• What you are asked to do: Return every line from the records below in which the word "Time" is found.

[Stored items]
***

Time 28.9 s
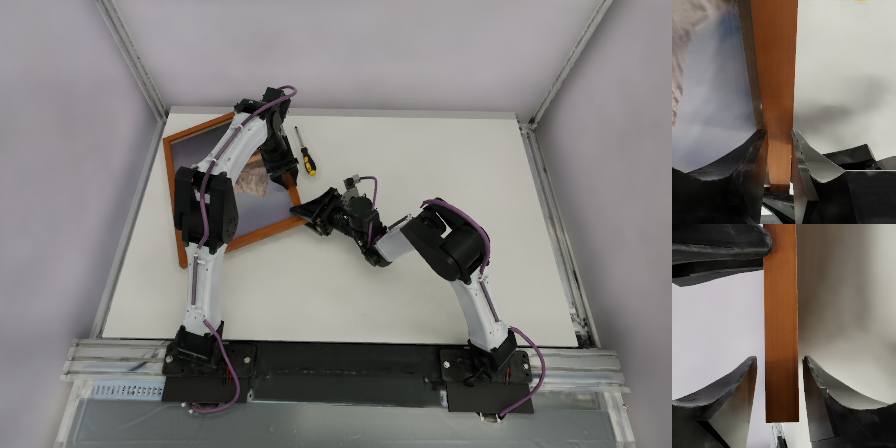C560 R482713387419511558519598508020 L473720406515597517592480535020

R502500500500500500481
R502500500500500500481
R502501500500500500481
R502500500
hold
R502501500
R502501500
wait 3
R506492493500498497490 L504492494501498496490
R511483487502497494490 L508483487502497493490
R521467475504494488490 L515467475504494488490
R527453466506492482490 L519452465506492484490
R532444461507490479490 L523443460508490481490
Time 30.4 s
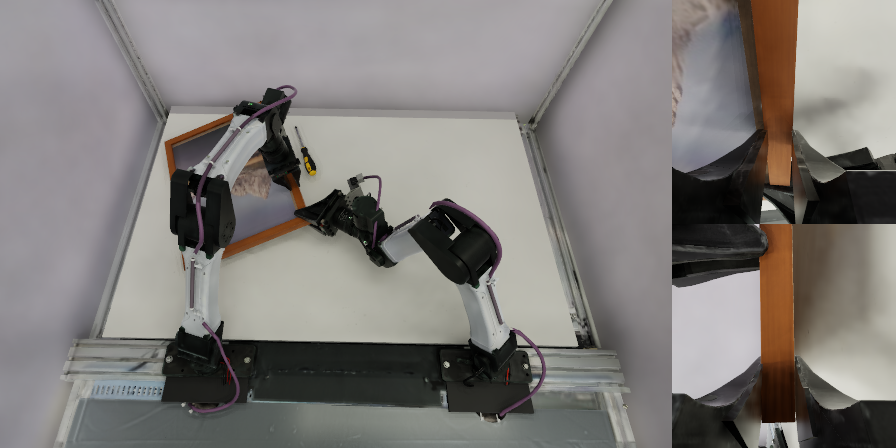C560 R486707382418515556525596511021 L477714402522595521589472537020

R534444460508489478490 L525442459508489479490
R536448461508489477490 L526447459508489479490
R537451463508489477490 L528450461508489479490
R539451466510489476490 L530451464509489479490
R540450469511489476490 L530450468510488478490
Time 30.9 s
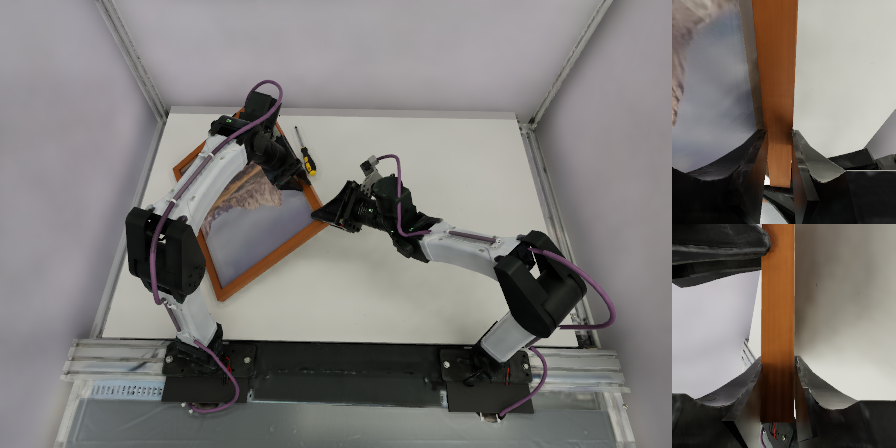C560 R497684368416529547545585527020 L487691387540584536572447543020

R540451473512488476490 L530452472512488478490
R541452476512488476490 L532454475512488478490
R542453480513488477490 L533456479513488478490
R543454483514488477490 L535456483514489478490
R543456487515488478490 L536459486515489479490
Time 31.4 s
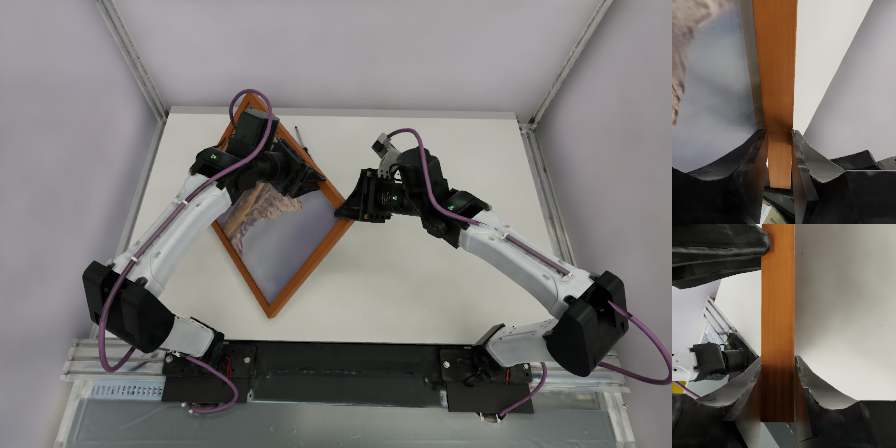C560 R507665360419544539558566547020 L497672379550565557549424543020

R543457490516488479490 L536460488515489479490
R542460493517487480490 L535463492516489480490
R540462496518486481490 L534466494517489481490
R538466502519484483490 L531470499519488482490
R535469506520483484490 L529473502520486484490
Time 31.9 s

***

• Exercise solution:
Time 28.9 s
Time 30.4 s
Time 30.9 s
Time 31.4 s
Time 31.9 s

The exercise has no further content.